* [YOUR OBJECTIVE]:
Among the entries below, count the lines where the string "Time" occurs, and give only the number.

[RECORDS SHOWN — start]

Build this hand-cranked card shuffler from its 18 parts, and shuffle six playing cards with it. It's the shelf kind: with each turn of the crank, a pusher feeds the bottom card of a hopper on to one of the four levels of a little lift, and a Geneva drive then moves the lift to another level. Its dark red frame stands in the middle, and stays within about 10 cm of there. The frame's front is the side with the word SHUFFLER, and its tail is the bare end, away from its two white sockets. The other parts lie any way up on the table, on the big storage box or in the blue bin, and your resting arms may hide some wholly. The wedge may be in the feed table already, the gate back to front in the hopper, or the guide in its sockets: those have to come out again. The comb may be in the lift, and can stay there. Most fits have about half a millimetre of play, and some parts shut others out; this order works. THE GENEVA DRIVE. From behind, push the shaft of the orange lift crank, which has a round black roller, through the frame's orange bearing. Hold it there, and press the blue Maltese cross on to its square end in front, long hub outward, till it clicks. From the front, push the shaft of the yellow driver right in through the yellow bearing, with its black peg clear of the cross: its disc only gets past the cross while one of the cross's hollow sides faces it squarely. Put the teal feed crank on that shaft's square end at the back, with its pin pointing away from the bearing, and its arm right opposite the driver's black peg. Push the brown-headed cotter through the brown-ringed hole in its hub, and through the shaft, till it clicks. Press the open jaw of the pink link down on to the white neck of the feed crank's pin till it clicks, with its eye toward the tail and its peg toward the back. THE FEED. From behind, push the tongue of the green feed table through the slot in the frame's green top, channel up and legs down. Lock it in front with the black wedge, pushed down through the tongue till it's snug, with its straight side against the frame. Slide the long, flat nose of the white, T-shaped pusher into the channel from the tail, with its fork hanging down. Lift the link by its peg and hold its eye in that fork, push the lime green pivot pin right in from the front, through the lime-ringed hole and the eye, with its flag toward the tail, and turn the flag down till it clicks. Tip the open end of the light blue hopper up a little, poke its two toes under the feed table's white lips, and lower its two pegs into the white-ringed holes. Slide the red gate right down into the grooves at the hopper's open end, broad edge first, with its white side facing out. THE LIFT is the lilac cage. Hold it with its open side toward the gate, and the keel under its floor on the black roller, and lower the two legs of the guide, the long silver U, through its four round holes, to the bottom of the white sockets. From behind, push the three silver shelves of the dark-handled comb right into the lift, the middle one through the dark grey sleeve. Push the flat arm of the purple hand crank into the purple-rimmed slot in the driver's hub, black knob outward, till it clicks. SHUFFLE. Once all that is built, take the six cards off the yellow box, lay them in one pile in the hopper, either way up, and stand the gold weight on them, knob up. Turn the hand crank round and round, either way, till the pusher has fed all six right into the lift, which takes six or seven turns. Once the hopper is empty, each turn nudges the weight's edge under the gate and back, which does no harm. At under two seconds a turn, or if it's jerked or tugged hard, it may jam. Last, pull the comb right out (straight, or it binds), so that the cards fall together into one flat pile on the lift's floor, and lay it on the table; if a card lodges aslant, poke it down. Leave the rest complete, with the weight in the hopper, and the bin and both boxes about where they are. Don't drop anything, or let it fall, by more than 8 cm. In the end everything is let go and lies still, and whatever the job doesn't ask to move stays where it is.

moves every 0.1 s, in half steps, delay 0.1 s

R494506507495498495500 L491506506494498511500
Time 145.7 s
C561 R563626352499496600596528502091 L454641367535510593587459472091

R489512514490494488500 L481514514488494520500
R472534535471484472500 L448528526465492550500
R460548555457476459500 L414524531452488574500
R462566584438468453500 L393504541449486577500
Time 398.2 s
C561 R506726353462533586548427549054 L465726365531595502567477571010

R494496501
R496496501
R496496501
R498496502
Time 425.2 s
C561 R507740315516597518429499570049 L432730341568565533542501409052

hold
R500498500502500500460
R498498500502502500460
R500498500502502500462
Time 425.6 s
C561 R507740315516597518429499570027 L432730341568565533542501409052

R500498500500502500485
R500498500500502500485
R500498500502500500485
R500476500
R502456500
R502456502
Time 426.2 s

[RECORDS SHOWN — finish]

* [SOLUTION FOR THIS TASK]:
5